Quando si parla di progetti politici in questo periodo ci si riferisce alle candidature alla Regione; a tal proposito ho capito che il primo argomento per la  fattibilità dell’impresa sono i soldi da investire sul progetto politico, non il progetto stesso laddove esista e che spesso viene menzionato solo in pubblico, ma non su tavoli tecnici per la serietà con la quale meriterebbe una regione deficitaria come la nostra pur sempre piena di talenti che esportiamo in ogni parte del mondo e di quelli che con coraggio combattono ogni giorno  scegliendo di rimanere sul territorio con un sistema intriso di ogni sorta di difficoltà.

Si può ancora credere in personaggi che pensano solo al do ut des della politica cioè a quanto porteranno a casa loro dopo aver raggiunto lo scopo (La poltrona) avendo investito ingenti somme di denaro nelle proprie candidature e non solo, perché di benefattori in politica non ne conosco, magari esistessero!

Negli ultimi mesi in Calabria, cosi come in altre regioni del sud (Campania Puglia e Sicilia), siamo stati artefici di dibattiti e convegni con esperti di vari settori nazionali ed Internazionali con la compartecipazione di senatori della Repubblica italiana ed esteri, del Centro studi del Mediterraneo, con imprenditori del settore esteri, con finalità di tipo informativo e di sviluppo di quella microeconomia territoriale che potrebbe, anzi che sicuramente darebbe linfa vitale per la nascita di un Sud più competitivo ed eviterebbe quegli sguardi sfiduciati e  delusi dei nostri produttori agricoli e di molti di noi sempre più soli, senza risorse economiche e infrastrutturali.

In Europa si parla di macro regioni e nel Nord Italia è quasi una realtà simile dove, pur mantenendo la propria autonomia, tutte le regioni si muovono con capacità e risorse di simile livello pronti ad essere una sintesi di macro regione.

La nostra idea è quella di creare una piattaforma economica interregionale che raccolga l’eccellenza di ogni singola regione nel campo dell’agroalimentare e ne faccia un unico paniere di prodotti dove si possano attenzionare tutte le nazioni interessate lanciando il brand della “Dieta Mediterranea” targando ogni singolo prodotto con questo marchio e le specifiche regionali.

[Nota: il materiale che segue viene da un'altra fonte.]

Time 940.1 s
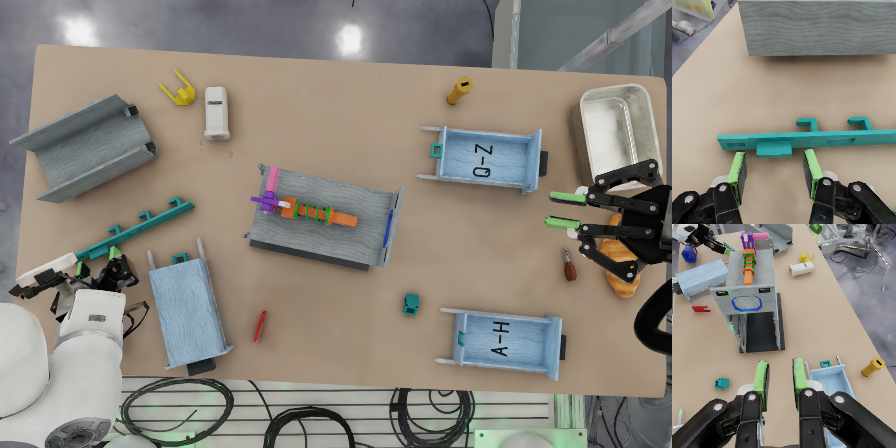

Seguire le produzioni con i compratori interessati fino all'acquisizione del prodotto in modo tale da garantirne un mercato. Istituire sul  territorio dialogo con i nostri parlamentari Europei, le istituzioni ed i singoli imprenditori informandoli  di quante e quali sono le risorse a cui accingersi nei prossimi anni che vedono proprio l’agroalimentare al centro di queste risorse.

I vertici di alcuni partiti politici di rilievo annaspano perché sono sempre di più in difficoltà nel gestire i loro uomini messi in discussione di vario tipo, dalle capacità di tenersi lontani dal malaffare a quello di essere credibili e efficienti. 

Insomma scegliere oggi da quale parte stare dipende ancora una volta solo da noi.

Scegliere l’uomo giusto non significa dare mandato ai soliti noti ma, qualora ce ne fosse la possibilità, a persone perbene che con capacità e modo risoluto combattano contro la desertificazione della nostra amata Regione Calabria".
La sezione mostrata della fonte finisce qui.